May 2025 Update - Sports Betting, Model Calibration & Speed of Iterations
Narrowing the timeline.
Building momentum and speed of iterations is the main concept I’ve been thinking about in May.
How can you make rapid iterations and adapt systems (sports betting models in this case) to get better updated info and results without taking forever to do so.
Code and automation is the obvious answer but also narrowing the timeline is another less discussed one.
In May we had some really good progress whilst only “flow state” working for about 4-5-hours a day on average, around 30-35 hours / week. This is not just daily to-do’s but actual building of models, calibration, coding etc.
The key was just understanding leverage points and narrowing the timeline to a ridiculous degree by aligning tasks and projects properly.
By narrowing timelines I mean running parallel projects (not more than one thing at the same time) but understanding lag-time.
For example, if it takes me 10 hours to build a scraper, 10 hours to develop the scripts within a model and 10 hours to calibrate the model, that’s 30 hours of active flow-state work which could be 3 or 4 days at a push.
Issue lies in the lag time surrounding this and the “waiting for” parts.
You cannot move onto part 2 until part 1 is completed and same for part 3.
So a 30 hour project could balloon to 10 days without proper alignment of multiple projects.
The main 2 I’ve noticed in these examples is;
Scraping entire seasons takes up to 12-15 hours (generally we need 2 per league).
We need the odds manually collected for these games (VA takes around one day per season per league).
So as you can probably see where this is going, instead of working on one model at a time, you can rotate 3 and complete them in the same period of time without any additional work, but this allows you to iterate almost 9x faster as you are doing similar things at once (batching).
Just a fancy way of saying you can become more effective by just planning when lag times will be (not just from business perspectives but also personal and just make sure something is running overnight for example).
Learning iteration or “you just get better”
But the best iteration is the learning-iteration.
This has been incredibly obvious looking back at the early versions of the sports betting models that I have developed.
Mostly they just look trash.
The most clear example of this is the Rugby union model, which took months to get right and profitable (resulting in a RU V5 which actually does work really well on the whole). But this build did take maybe 400 hours to complete + all the millions before that that we just ignore.
Fast forward to making improvements on this, a V6 with similar results(but different underlying logic) took 20 hours and 2-3 days.
But on average improved the combined results of rugby union by about 1.5-2%.
Obviously the Version 6 doesn’t get built without the 400 hours on the V1-5 previously but the point is that the results are not granular or linear nowadays, especially with Ai being integrated into everything.
The results are now exponential.
For example, adding just 2% edge in sports betting over the course of a season/sport/year where you have say 500 bets a year and previously went 56% for: 280 wins and 220 losses (great results by the way) for: 280 - (220*1.1) = 38 units profit & 7.6% ROI per bet.
These are incredible results but if your V5 to V6 takes you 2% better to 58%, you don’t make 2% more, you actually make almost 100% more (when you factor in consistent bankroll adjusted betting throughout the season) but even on the simplified version as per above = 290-210, for: 290 - (210*1.1) = 59 units profit & 11.8% ROI per bet.
So essentially a 50% increase in profit from a 2% increase in edge performance. That’s the core of why iterations are so essential.
In my opinion this is why going into the tank for a couple of week stretch to make sure everything is essential and then taking a few days or even weeks completely off is a way better way to work than just X amount of hours per day where you aren’t all-in on the results.
Which is why the ancient industrial age work week still being a thing in 2025 is absolutely ridiculous but that’s a rant for another time.
Anyway, I had Claude build this fancy interactive chart to show the exponential vs linear difference of edge increases, feel free to play around with it and become excel rich.

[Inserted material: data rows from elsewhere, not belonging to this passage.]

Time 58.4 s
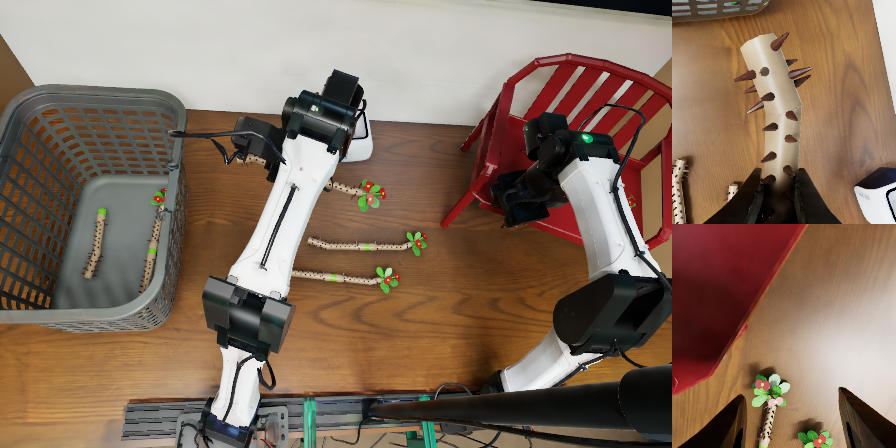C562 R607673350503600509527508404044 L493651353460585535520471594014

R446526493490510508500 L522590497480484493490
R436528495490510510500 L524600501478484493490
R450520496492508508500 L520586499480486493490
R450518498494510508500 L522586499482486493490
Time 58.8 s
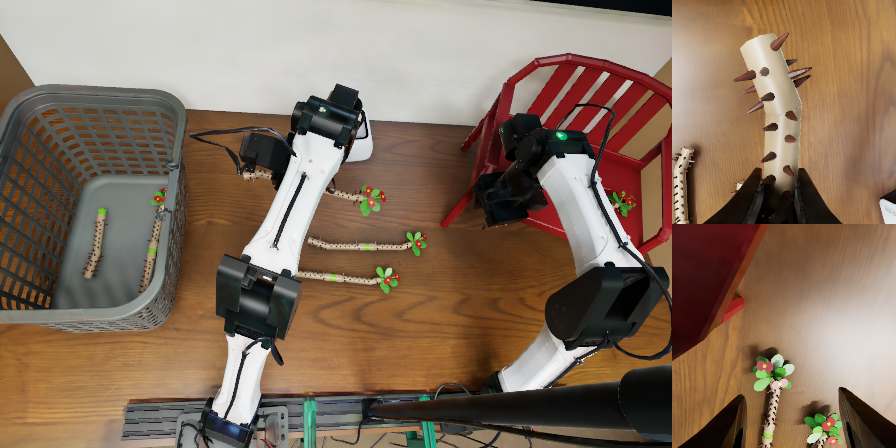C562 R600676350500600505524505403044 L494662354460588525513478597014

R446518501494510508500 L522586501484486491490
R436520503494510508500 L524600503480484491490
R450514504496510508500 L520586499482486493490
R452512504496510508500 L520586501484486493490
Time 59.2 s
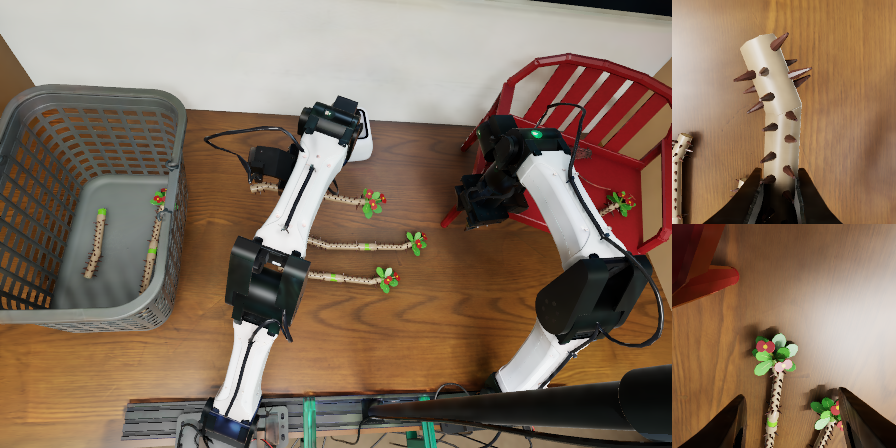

There’s nuances to this around liquidity as well, getting a £1,000 bet vs £10,000 on a bet is a very different challenge where you will likely get a worse price (and hence ROI decreases).

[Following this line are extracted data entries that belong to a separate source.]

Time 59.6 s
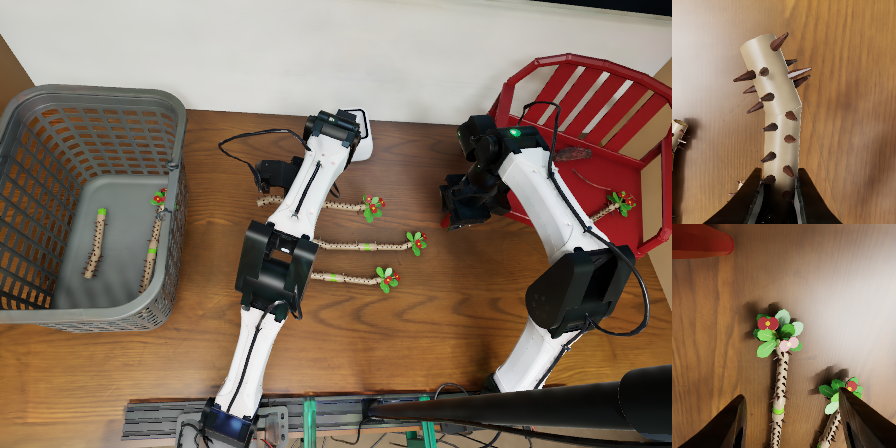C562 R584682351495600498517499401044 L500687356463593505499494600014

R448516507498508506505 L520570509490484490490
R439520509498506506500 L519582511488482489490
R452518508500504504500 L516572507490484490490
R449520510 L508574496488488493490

Interactive version here: https://claude.ai/public/artifacts/cead0d9e-dcb5-45bf-a0cb-345ce12524ba
Sports Betting Situations & Updates
May was a great month for builds and a good month for betting.
Although overall volume goes through the floor over summer due to no hockey and no rugby union, we now have improved a number of models that return good rates on decent volumes.
Rugby league (both super league and NRL) have been completed and perform very well both in back-testing and in May so far, returning about 20% ROI collectively.
Cricket has improved with the new V6 model which (hopefully) has finally solved the issues around that, although it’s still early days.
Aussie Rules Football (AFL) was created in May, with a V5 and V6 that both perform well, although its still early days on live betting for this.
May is likely going to finish around +£10-12k or so depending on how the last week goes, which is a good improvement from the negative 5k in April but nowhere near our March performance.
Based on £1k units we’re probably sitting a bit lower this month around 8% ROI this month.
We’ll see how performance goes through the summer with the bankroll growing in preparation for our November and December £50k/month attempts for the end of the year.